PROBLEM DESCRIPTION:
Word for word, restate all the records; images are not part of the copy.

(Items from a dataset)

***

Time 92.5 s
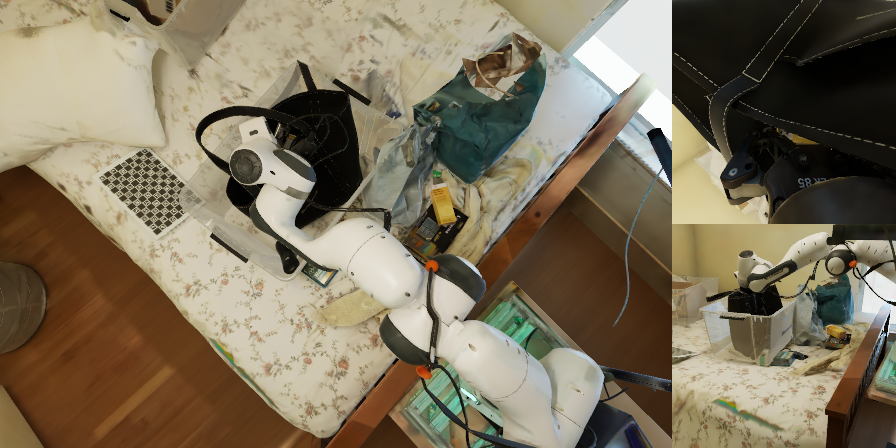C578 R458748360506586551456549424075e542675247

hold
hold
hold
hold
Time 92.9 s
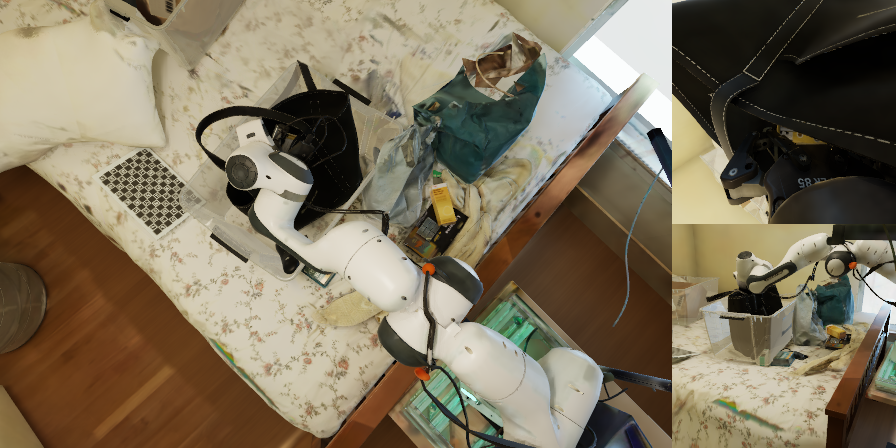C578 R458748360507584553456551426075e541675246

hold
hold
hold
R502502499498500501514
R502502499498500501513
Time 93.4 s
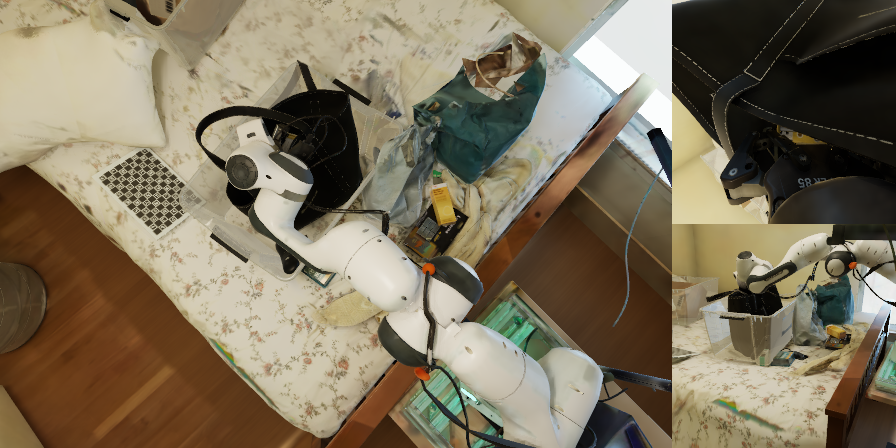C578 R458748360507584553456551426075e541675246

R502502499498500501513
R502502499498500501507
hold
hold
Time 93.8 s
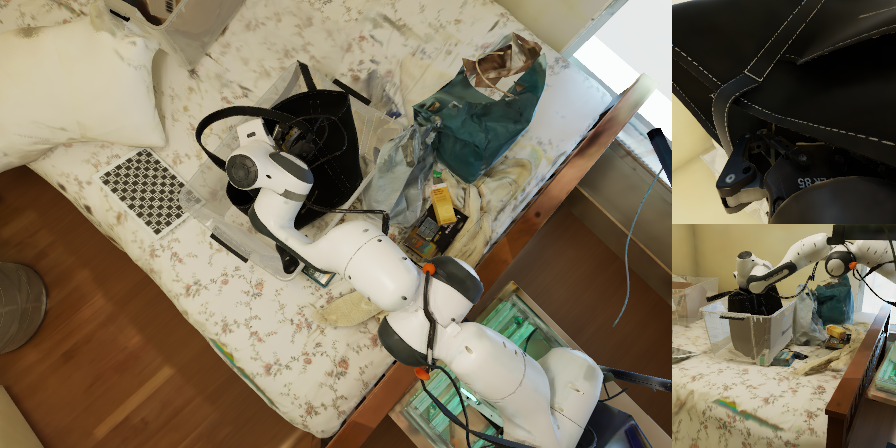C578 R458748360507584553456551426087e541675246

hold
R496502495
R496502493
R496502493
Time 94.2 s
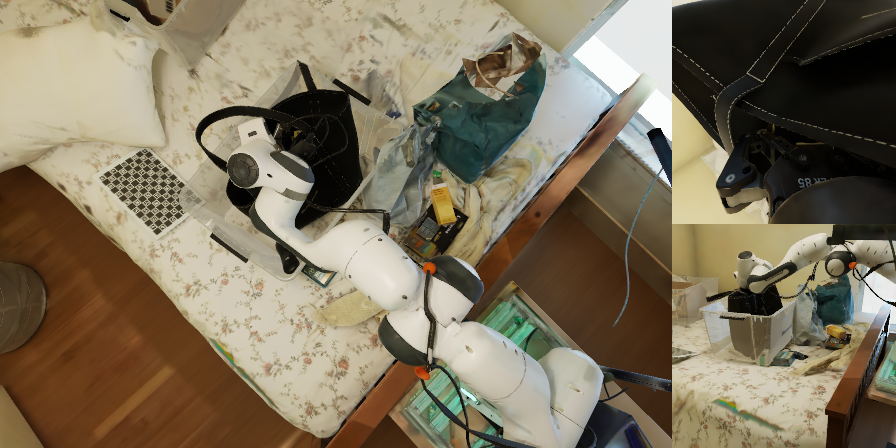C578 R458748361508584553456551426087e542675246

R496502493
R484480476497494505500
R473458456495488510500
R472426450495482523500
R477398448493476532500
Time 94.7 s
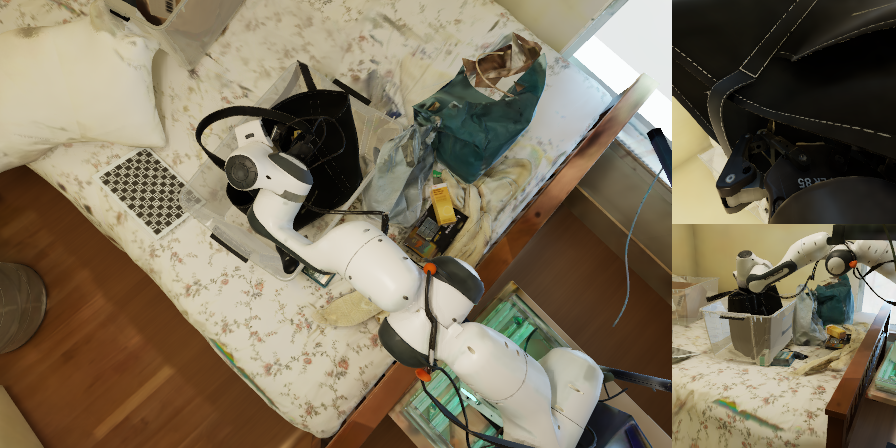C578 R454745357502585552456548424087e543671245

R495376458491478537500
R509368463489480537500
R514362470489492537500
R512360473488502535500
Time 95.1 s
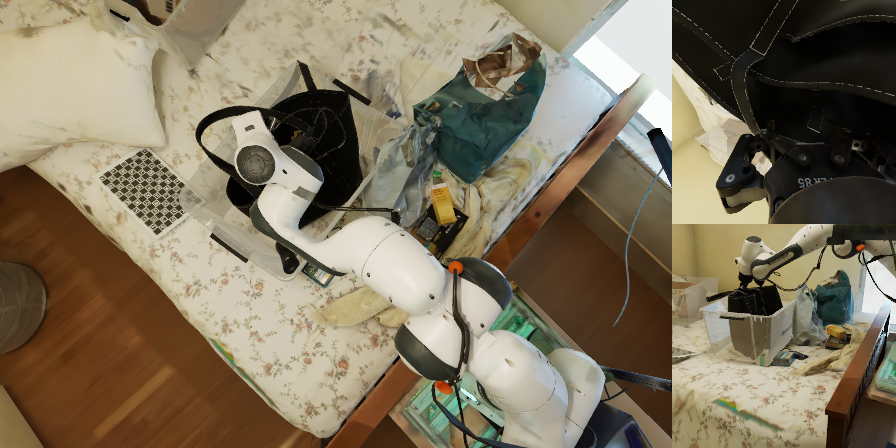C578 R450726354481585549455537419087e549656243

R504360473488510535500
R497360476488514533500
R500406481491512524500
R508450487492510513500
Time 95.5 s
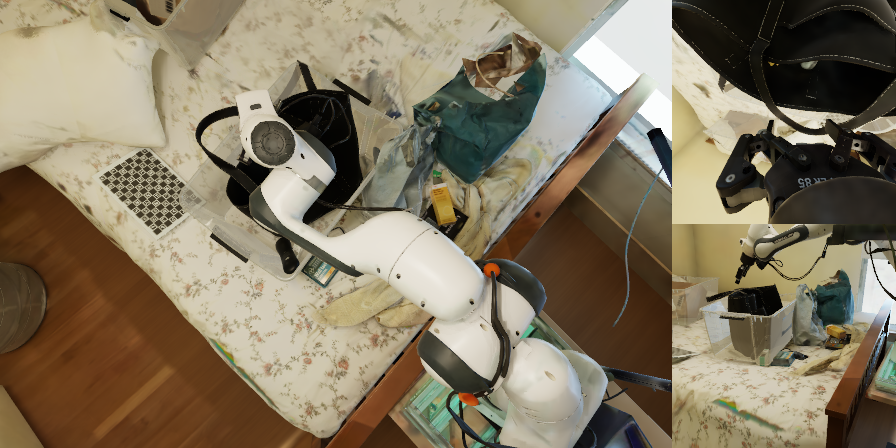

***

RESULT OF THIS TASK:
Time 92.5 s
C578 R458748360506586551456549424075e542675247

hold
hold
hold
hold
Time 92.9 s
C578 R458748360507584553456551426075e541675246

hold
hold
hold
R502502499498500501514
R502502499498500501513
Time 93.4 s
C578 R458748360507584553456551426075e541675246

R502502499498500501513
R502502499498500501507
hold
hold
Time 93.8 s
C578 R458748360507584553456551426087e541675246

hold
R496502495
R496502493
R496502493
Time 94.2 s
C578 R458748361508584553456551426087e542675246

R496502493
R484480476497494505500
R473458456495488510500
R472426450495482523500
R477398448493476532500
Time 94.7 s
C578 R454745357502585552456548424087e543671245

R495376458491478537500
R509368463489480537500
R514362470489492537500
R512360473488502535500
Time 95.1 s
C578 R450726354481585549455537419087e549656243

R504360473488510535500
R497360476488514533500
R500406481491512524500
R508450487492510513500
Time 95.5 s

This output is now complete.